“MARMARA DEPREMİ’NİN ACISI, İLK GÜNKÜ GİBİ TAZE”
Denizli Ticaret Odası (DTO) Başkanı Uğur Erdoğan, 17 Ağustos 1999’da yaşanan deprem felaketinin yıl dönümü dolayısıyla yazılı bir mesaj yayınladı.
Afette hayatını kaybedenlere Allah'tan rahmet dileyen Başkan Erdoğan, geçtiğimiz günlerde Denizlililer’in de benzer bir anı çok yakından yaşadığını hatırlattı. Başta son yer sarsıntılarının merkez üssü olan Bozkurt ile Çardak’taki vatandaşlar olmak üzere, şehir merkezi ile ilçelerinde depremi hisseden herkese geçmiş olsun dileğinde bulundu.
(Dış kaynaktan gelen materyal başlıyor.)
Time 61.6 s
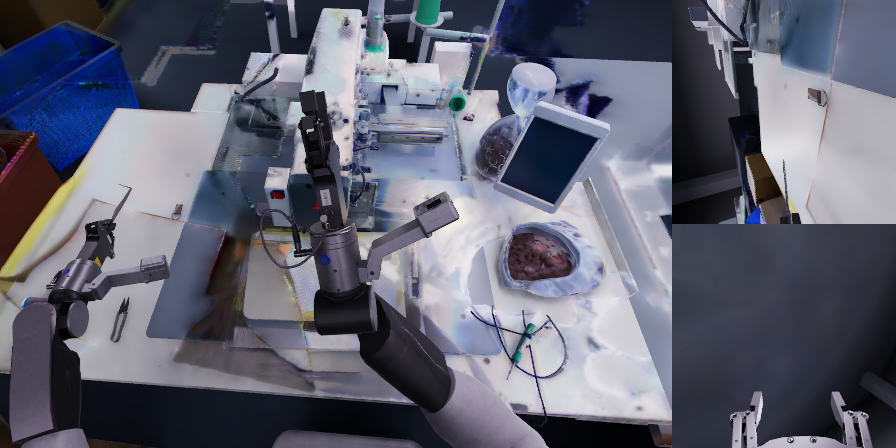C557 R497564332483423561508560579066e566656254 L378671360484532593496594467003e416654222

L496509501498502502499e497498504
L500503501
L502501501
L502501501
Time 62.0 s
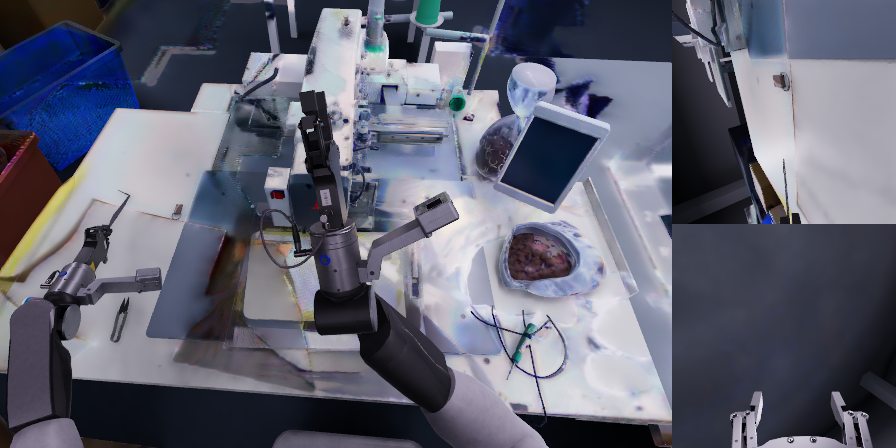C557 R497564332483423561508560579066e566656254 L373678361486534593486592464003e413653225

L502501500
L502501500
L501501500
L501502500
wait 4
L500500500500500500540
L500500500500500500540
Denizli’nin birinci dereceden deprem bölgesinde yer aldığını hatırlatan DTO Yönetim Kurulu Başkanı Uğur Erdoğan, Denizlililer’in deprem gerçeğiyle yaşamasını öğrenmesi gerektiğine dikkat çekti. Türkiye’nin neredeyse tamamının deprem kuşağında bulunduğunu da belirten Denizli Ticaret Odası Başkanı Erdoğan, “Coğrafya kaderdir… O nedenle, her zaman her türlü afete hazırlıklı olmalıyız. Şunu asla unutmamalıyız ki; tedbir kuldan, takdir Allah’tan. 20’nci yüzyılın felaketi olarak adlandırılan 17 Ağustos Depremi Marmara Bölgesi'nin tamamı ile Ankara'dan İzmir'e kadar çok geniş bir alanda hissedilmişti. Resmî tutanaklara göre 17.480 vatandaşımız hayatını kaybetti; 23.781 vatandaşımız ise yaralandı. Bazıları tamamen yıkılan 285.211 ev ile 42.902 iş yeri hasar gördü. Oldukça büyük bir afetti. Acısını halen kalbimizde taşıyoruz. Marmara Depremi’nde hayatını kaybeden vatandaşlarımıza Allah'tan rahmet, yakınlarına ise bir kez daha başsağlığı diliyorum. Dilerim Rabbim, bizlere bir daha 17 Ağustos Depremi gibi büyük bir afet yaşatmasın. Biz de bu yıl önce 20 Mart’ta Acıpayam’da sonra da 8 Ağustos'ta Bozkurt’taki önemli yer sarsıntılarıyla, ciddi anlamda deprem gerçeği ile yüzleştik… Çok şükür herhangi bir can kaybı olmadı. Ayrıca, devletimiz ve milletimiz, çok kısa bir sürede ve çok hızlı bir şekilde vatandaşlarımız için her türlü imkanını seferber etti. Bu da tek tesellimizdi. Binaları hasar gören depremzedelere, bir kez daha geçmiş olsun diyoruz. Hafif yaralı atlatanlara ise, acil şifa diliyoruz. Yapı sektörümüz, ülkemizde son yıllarda büyük bir değişim ve başarı sergiledi. İnşaat tekniklerinin ve yapılarımızın geçmiş yıllara göre geldiği nokta ortadadır. Bu tür doğal afetlerdeki hasarların büyük olmamasının bir nedeni de budur. İnsanımız deprem anında, öncesi ve sonrasında neler yapması gerektiğini öğrenip bilinçlendikçe ve bunları hakkıyla yerine getirdikçe, bu tür doğa olaylarını daha az zararla atlattığını görecektir.” dedi.